Por que? Simples, embora o Android domine o mercado de dispositivos móveis quase todo o lucro está nas mãos da maçã, logo ou os desenvolvedores e empresas jogam de acordo com as regras da casa ou que se virem com a pirataria do robozinho, e como de dinheiro todos gostam e precisam acabam se sujeitando. Recentemente a Apple chegou a patentear um método que bipa automaticamente palavriado chulo em músicas, audiobooks e talvez até podcasts, que pode até nem vir a ser implementado mas dá uma ideia de como Cupertino pensa.

O que nos leva à sua atual empreitada de prover conteúdo original e seguir o que quase todo mundo já faz, da Netflix ao Google, do Twitter ao Facebook. Após realizar um bem-sucedido experimento ao exibir um especial da turnê da cantora Taylor Swift (o mundo dá voltas, não?), a Apple se convenceu de que produzir séries e outras atrações internamente e distribuí-las através do iTunes para seus consumidores seria uma jogada excelente, ainda que no início ela tenha se apegado apenas a produtos ligados à música, como o spin-off da websérie Carpool Karaoke. Inicialmente ela pretendia oferecer apenas um canal integrado através do app TV que seria um guarda-chuva comum para diversas emissoras e serviços de streaming (você não, Netflix), mas se tocou que ter conteúdo diverso era melhor.

Só que a Apple ainda é a Apple, e ela não está interessada em shows adultos e violentos como The Game of Thrones, nem que tratem de temas controversos como Breaking Bad. Filmes ou séries com sexo e violência não terão vez em sua plataforma, a empresa já deixou isso bem claro aos estúdios e parceiros que desejam produzir conteúdo para a maçã e nem mesmo palavrões serão permitidos, o que segundo informes a levou a ser taxada de companhia “conservadora e exigente”. Pode até ser, mas quem deseja fazer (muito) dinheiro vai ter que dançar conforme a música que a Apple toca, sem exceções.

Tal posição da maçã em não permitir conteúdo adulto já lhe rendeu algumas dores de cabeça: um episódio recente de Carpool Karaoke, protagonizado pela comediante Chelsea Handler e o cantor country Blake Shelton quase não foi ao ar pela quantidade de palavras de baixo calão proferidas durante a gravação, e o próprio CEO Tim Cook não estava propenso a libera-lo por considera-lo “obsceno demais”; entre algumas coisas ditas a conversa fazia referências à higiene íntima feminina. No fim ele foi ao ar, porém completamente editado para se adequar como um produto para a família (ainda que mostre os dois enchendo a cara).

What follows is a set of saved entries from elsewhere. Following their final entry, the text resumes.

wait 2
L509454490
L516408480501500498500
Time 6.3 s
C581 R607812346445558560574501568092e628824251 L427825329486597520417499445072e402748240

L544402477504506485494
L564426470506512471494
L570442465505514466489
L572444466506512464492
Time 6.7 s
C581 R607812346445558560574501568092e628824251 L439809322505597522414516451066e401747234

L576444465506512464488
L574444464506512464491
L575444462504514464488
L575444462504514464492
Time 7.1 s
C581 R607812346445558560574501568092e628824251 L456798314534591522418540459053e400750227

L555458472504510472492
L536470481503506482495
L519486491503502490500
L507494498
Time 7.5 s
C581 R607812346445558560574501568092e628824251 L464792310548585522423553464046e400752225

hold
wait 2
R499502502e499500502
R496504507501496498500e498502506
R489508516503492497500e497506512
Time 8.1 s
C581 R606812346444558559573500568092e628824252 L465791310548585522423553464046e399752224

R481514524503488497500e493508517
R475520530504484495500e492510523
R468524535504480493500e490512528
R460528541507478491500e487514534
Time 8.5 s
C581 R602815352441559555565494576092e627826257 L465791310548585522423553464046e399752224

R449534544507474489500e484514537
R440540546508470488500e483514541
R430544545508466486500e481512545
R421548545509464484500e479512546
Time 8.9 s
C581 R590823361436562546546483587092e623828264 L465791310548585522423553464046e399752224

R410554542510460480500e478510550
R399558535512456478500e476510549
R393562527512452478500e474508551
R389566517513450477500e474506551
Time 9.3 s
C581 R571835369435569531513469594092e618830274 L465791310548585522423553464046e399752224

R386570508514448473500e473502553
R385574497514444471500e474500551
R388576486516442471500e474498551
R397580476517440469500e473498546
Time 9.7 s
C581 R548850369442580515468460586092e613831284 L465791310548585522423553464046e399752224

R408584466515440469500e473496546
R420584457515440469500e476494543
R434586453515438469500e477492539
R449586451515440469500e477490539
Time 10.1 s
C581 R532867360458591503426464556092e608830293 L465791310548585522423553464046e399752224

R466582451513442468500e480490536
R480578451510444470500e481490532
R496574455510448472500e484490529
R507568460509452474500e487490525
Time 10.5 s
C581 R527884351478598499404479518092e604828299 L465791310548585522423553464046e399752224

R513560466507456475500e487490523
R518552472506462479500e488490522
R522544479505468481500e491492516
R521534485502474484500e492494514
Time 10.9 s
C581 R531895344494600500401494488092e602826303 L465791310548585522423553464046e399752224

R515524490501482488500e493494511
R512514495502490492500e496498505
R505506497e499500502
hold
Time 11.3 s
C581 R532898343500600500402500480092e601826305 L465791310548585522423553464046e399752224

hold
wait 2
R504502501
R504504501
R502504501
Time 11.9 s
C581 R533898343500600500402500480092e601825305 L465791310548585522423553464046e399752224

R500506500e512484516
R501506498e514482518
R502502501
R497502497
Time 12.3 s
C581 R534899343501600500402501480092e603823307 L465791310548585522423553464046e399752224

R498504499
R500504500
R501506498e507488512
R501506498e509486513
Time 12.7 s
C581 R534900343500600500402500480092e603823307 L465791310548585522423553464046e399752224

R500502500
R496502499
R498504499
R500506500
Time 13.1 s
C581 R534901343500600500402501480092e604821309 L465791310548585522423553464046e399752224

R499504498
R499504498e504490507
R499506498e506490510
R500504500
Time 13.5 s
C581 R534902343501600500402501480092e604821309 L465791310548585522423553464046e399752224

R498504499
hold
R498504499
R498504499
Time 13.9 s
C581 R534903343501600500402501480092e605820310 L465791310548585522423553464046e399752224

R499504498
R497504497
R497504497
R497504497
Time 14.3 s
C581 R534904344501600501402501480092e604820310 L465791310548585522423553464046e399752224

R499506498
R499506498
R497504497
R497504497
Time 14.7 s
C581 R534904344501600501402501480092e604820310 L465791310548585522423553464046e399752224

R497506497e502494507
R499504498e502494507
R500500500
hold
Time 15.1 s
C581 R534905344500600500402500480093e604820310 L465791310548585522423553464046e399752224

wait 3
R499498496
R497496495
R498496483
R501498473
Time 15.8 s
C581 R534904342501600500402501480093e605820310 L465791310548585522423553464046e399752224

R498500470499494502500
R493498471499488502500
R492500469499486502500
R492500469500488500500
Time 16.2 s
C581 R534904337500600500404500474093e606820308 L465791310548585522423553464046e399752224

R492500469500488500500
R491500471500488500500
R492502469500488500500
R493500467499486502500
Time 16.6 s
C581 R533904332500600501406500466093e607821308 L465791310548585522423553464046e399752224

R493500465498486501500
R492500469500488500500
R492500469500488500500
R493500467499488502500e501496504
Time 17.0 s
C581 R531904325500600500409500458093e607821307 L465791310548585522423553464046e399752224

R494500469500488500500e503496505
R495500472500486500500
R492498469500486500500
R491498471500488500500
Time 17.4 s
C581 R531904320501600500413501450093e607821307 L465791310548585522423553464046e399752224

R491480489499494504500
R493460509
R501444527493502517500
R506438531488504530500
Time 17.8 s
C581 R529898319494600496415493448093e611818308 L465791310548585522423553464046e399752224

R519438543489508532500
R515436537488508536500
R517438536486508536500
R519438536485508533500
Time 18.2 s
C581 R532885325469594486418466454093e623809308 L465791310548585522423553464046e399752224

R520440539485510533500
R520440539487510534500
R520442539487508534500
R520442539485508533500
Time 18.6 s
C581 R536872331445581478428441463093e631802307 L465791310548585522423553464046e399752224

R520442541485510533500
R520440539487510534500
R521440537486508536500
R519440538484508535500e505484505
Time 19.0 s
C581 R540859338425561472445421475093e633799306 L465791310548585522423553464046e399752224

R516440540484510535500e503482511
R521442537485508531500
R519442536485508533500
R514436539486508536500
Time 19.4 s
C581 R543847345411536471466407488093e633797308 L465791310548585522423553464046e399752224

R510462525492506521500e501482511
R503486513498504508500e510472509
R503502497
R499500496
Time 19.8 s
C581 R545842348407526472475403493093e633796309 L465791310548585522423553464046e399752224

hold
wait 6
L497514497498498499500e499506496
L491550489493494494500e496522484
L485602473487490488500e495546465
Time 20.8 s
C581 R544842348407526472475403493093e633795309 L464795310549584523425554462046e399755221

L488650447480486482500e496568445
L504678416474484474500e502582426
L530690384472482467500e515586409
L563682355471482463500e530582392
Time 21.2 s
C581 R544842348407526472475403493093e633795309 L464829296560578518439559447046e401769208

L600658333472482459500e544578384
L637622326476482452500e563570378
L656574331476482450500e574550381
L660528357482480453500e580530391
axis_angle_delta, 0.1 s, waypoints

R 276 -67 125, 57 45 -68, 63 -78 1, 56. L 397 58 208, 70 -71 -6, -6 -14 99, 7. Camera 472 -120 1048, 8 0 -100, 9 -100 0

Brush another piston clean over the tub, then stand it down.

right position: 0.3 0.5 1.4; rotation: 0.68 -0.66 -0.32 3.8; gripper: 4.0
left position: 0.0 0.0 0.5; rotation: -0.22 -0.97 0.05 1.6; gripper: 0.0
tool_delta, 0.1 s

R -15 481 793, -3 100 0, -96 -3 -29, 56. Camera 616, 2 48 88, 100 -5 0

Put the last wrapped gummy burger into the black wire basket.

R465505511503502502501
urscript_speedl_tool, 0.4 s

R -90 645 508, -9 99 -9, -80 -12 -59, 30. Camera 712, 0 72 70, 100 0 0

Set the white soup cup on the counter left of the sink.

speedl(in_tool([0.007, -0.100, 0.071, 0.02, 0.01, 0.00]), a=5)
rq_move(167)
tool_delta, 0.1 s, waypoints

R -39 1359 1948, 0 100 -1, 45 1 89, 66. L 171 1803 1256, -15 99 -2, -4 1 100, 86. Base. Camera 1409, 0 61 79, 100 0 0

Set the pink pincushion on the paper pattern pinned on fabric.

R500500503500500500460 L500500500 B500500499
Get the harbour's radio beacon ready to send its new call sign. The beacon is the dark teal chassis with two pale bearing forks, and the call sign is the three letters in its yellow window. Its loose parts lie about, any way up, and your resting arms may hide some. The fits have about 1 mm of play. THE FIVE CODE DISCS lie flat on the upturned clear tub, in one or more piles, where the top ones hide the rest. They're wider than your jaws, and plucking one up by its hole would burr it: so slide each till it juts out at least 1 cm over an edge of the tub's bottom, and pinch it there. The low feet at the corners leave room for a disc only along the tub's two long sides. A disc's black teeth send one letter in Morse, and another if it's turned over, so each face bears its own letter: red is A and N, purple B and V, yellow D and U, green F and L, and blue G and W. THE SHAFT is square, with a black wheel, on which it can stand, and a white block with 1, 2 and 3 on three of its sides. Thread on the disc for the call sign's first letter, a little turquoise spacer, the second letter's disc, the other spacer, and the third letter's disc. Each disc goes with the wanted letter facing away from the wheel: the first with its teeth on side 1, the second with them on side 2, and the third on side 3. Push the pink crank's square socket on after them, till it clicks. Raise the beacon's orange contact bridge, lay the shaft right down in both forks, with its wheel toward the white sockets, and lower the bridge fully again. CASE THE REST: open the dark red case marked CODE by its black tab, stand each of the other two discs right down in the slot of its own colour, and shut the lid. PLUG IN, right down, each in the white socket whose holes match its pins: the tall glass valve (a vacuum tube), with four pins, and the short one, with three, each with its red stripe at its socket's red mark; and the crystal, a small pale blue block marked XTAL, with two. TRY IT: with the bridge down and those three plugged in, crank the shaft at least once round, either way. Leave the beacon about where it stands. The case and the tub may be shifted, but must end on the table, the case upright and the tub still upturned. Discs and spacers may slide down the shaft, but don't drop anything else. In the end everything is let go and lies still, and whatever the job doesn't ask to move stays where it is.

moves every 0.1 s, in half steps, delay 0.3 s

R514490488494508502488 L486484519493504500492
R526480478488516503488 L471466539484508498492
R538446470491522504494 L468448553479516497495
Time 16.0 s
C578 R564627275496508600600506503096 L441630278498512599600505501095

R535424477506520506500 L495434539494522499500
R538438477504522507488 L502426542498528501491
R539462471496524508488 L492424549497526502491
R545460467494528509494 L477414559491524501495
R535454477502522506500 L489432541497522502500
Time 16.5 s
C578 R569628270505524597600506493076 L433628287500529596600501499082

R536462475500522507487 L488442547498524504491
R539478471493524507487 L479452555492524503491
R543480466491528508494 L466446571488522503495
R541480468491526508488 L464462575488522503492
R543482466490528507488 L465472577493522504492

Quem não tem problema com conteúdos controversos, por outro lado tem grandes chances de fazer a festa: a Apple fechou um acordo com ninguém menos que Steven Spielberg, que produzirá junto com a NBCUniversal uma nova versão de seu seriado Amazing Stories, uma antologia com diversas histórias curtas de terror, suspense e aventura que na versão original contou com diversos diretores, de Burt Reynolds a Clint Eastwood e Martin Scorsese, além do próprio. Segundo fontes Spielberg atuará como produtor executivo enquanto Bryan Fuller (Hannibal, Star Trek Discovery) será o showrunner. Foram encomendados dez episódios com um orçamento de US$ 5 milhões para cada um, então espere por algo de primeira.

Embora não hajam informações de quando Amazing Stories irá estrear, de uma coisa já sabemos: nada de peitinhos, sangue ou palavrões. A Apple é família, não pode essas coisas.

Fonte: Bloomberg.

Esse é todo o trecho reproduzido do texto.